Gli espedienti di chi è davanti
Per chi
sta davanti, l’operazione di acquisto, affitto, ecc. delle terre è una
questione d’investimento, cioè di “incremento dei beni capitali, di
acquisizione o creazione di nuove risorse da usare nel processo produttivo per
ottenere un maggior profitto futuro”. L’obiettivo è palese: i massicci
investimenti servono per la realizzazione di piantagioni industriali di monocolture
destinate all’esportazione. Le dichiarazioni d’intenti sfiorano l’ipocrisia
quando mettono al primo posto la sicurezza alimentare e lo sviluppo locale dei
Paesi “oggetto” d’investimento. La monocoltura – si sa –, la Rivoluzione Verde
dovrebbe averlo insegnato, distrugge la biodiversità perché geneticamente
uniforme e intacca la sovranità alimentare delle comunità locali, sottrae
risorse idriche, compromette i sistemi agricoli tradizionali. Cosa fa la Banca
Mondiale di fronte a questa distruzione? È spettatrice e complice allo stesso
tempo. Nel 2010, il rapporto “Rising Global Interest in Farmland” era
particolarmente atteso perché doveva fornire un quadro esaustivo
dell’accaparramento di milioni di ettari di terre in Africa, Asia ed America
Latina. Ciò significa che oltre ai dati numerici riferiti agli ettari ceduti,
affittati, acquistati (peraltro già noti), il rapporto avrebbe dovuto fornire
indicazioni sulla tipologia di investitori, sui loro obiettivi e sulle loro
strategie. Nessun accenno. Da sempre favorevole alle privatizzazioni, la Banca
Mondiale appoggia gli investimenti in agricoltura nei paesi del Sud, convinta
che il meccanismo regolatore del mercato libero porti con sé sviluppo, ovunque:
è figlia del Nord che l’ha generata. Via Campesina e le altre organizzazioni
contadine le sono ostili. Paradossalmente, la Banca Mondiale recepisce le
provocazioni trovando modo di trasformare gli evidenti rischi e pericoli per la
piccola agricoltura in opportunità: gli investimenti possono contribuire a rilanciare
economie deficitarie e ad aumentare la produttività agricola. Da qui la
scrittura e pubblicazione di alcuni “princípi per investimenti responsabili in
agricoltura” (RAI): tra questi, rispettare e riconoscimento dei diritti
esistenti di accesso alla terra e alle risorse naturali; non intaccare la
sovranità alimentare; assicurare processi di accesso alla terra trasparenti e
monitorati; generare impatti sociali desiderabili e distribuibili senza
aumentare la vulnerabilità.
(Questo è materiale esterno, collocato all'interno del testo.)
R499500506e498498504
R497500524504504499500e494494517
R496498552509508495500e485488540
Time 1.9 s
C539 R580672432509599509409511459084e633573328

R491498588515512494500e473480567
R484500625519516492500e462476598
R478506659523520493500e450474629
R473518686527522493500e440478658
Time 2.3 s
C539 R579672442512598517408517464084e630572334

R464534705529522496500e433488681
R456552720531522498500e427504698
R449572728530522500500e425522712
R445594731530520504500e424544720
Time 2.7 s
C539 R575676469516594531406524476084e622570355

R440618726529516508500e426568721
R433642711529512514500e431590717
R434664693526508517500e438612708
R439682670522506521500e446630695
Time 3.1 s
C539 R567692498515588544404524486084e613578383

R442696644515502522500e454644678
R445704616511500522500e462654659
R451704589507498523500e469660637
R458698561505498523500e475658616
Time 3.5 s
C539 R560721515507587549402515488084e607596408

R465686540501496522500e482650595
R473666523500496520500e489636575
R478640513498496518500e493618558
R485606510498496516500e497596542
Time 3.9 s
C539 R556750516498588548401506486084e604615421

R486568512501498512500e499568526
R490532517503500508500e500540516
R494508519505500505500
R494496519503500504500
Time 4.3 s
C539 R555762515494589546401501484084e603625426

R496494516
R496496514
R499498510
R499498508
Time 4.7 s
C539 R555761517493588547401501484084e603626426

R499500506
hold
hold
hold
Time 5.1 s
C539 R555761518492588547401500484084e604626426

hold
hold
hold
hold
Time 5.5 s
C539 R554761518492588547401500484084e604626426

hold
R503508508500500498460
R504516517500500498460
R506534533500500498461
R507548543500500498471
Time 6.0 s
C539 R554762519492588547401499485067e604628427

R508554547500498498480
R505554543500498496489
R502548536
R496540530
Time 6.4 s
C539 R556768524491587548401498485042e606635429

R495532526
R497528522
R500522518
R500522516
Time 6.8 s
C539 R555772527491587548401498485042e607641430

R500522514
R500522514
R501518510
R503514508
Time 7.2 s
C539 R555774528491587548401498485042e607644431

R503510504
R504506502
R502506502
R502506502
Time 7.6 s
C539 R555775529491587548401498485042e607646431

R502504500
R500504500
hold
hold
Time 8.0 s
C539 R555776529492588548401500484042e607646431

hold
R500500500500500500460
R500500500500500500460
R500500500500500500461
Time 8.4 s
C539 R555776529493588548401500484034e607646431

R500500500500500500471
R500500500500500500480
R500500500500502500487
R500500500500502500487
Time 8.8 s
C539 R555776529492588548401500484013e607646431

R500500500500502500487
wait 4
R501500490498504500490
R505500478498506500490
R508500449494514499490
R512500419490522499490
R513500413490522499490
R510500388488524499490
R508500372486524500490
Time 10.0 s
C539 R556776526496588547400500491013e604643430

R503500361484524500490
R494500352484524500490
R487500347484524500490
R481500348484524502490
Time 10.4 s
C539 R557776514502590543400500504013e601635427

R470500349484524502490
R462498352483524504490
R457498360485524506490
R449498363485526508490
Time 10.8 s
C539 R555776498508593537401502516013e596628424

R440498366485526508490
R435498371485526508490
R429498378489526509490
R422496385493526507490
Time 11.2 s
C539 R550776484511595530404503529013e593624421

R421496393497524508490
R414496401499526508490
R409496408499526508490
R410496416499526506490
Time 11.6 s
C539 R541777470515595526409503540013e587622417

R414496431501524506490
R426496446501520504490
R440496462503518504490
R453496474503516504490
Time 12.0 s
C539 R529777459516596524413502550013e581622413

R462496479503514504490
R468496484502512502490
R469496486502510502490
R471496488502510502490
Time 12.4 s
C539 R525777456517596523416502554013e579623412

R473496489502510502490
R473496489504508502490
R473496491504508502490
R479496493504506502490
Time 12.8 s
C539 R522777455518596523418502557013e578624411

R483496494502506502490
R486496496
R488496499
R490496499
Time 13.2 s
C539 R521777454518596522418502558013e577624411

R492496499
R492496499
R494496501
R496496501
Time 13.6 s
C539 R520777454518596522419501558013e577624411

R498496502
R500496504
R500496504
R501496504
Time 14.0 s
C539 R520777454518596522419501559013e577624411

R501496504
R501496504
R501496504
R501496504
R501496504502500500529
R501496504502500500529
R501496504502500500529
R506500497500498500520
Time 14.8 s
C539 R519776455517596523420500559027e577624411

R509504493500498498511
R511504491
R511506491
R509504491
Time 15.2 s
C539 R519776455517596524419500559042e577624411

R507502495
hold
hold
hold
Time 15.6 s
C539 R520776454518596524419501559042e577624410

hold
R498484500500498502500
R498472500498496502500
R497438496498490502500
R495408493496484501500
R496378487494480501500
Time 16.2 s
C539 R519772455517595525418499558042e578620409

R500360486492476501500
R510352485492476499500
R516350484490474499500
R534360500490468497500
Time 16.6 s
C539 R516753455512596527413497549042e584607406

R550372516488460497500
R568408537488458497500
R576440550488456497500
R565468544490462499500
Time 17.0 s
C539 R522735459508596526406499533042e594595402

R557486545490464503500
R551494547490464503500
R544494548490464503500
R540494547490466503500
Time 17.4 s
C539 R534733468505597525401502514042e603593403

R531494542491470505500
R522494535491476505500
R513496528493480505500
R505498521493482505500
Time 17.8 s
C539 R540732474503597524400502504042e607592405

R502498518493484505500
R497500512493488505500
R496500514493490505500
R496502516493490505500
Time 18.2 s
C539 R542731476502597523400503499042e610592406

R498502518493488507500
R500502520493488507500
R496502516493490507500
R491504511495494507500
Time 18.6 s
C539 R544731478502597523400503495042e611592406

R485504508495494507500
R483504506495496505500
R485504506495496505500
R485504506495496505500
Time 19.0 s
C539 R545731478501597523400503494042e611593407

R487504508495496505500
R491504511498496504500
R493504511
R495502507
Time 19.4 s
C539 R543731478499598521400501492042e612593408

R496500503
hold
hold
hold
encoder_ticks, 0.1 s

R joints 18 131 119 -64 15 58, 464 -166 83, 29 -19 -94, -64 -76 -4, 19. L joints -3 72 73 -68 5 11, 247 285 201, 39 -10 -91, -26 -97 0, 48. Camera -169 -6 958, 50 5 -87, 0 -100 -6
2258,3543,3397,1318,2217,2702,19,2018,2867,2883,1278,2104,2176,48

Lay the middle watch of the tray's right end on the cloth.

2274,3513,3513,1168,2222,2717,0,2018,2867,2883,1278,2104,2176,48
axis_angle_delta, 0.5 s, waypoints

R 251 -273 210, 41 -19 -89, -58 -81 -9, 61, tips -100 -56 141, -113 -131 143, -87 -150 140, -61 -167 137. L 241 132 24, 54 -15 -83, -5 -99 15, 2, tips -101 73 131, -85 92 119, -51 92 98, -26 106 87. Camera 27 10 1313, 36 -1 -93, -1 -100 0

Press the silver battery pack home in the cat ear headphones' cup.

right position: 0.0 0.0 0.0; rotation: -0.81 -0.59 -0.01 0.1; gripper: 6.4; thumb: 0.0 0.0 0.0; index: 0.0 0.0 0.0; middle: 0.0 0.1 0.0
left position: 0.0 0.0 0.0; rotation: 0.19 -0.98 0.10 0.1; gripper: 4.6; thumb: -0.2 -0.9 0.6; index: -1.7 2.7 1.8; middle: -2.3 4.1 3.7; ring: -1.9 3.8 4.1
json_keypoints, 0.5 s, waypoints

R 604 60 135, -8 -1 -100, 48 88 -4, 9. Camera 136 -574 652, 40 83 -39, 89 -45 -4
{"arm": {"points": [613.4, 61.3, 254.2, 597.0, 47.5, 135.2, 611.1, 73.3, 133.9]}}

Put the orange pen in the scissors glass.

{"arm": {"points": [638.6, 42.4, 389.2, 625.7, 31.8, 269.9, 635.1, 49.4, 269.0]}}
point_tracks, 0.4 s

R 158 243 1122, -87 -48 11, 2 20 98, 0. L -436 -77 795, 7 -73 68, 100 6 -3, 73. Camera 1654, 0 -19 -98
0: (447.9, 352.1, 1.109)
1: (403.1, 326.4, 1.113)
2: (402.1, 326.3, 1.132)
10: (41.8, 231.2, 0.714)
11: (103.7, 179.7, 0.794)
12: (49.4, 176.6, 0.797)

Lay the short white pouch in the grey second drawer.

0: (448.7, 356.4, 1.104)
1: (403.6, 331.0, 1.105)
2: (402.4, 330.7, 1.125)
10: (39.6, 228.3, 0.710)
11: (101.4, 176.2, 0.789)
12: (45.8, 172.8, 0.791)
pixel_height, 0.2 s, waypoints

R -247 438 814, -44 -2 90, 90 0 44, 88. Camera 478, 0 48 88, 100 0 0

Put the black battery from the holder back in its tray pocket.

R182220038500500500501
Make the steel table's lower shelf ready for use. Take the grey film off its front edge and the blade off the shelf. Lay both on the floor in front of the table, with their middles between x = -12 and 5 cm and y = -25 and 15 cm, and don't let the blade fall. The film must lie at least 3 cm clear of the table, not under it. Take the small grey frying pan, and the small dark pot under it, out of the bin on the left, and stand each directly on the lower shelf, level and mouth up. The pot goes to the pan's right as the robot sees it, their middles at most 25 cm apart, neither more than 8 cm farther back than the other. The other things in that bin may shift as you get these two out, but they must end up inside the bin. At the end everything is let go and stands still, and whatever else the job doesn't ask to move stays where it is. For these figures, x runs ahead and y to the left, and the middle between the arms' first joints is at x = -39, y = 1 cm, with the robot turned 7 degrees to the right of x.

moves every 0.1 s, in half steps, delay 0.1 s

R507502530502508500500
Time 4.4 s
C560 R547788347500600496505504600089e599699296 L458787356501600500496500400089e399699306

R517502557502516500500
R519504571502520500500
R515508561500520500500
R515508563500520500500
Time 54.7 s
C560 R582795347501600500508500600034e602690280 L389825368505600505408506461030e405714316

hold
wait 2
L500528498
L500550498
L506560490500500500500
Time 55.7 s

Imbarazzanti princípi di carta. Quale giustizia ne
assicura il rispetto?
Una corsa contro la sovranità alimentare
Olivier De
Schutter, relatore speciale sul diritto all’alimentazione delle Nazioni Unite
dal 2008, è convinto che gli investimenti su larga scala in agricoltura non siano
per forza una cosa buona. È critico nei confronti dei RAI della Banca Mondiale;
la sua lista di principi, sottoposta al Consiglio per i Diritti Umani delle
Nazioni Unite, è molto diversa: la terra non deve essere ceduta senza l’accordo
delle comunità locali; gli investimenti devono essere a beneficio delle
popolazioni locali; una percentuale della produzione deve essere venduta sui
mercati locali, ecc. (in .pdf, articolo in inglese). Inoltre, l’istituzione di
un processo trasparente di informazione sui progetti e sulle condizioni di
realizzazione non è una condizione sufficiente perché le popolazioni locali
possano dare il loro consapevole consenso. Permangono forti asimmetrie di
potere a sfavore di chi non ha alternative, depauperato, vulnerabile. Nel frattempo
la corsa avanza e chi sta davanti è sempre più irraggiungibile. Avanza
l’insicurezza alimentare e arretra la sovranità alimentare, in alcuni casi fino
a ritirarsi dalla gara. Capitali transnazionali senza scrupoli e governi
nazionali opportunisti stanno depauperando intere regioni rurali del pianeta.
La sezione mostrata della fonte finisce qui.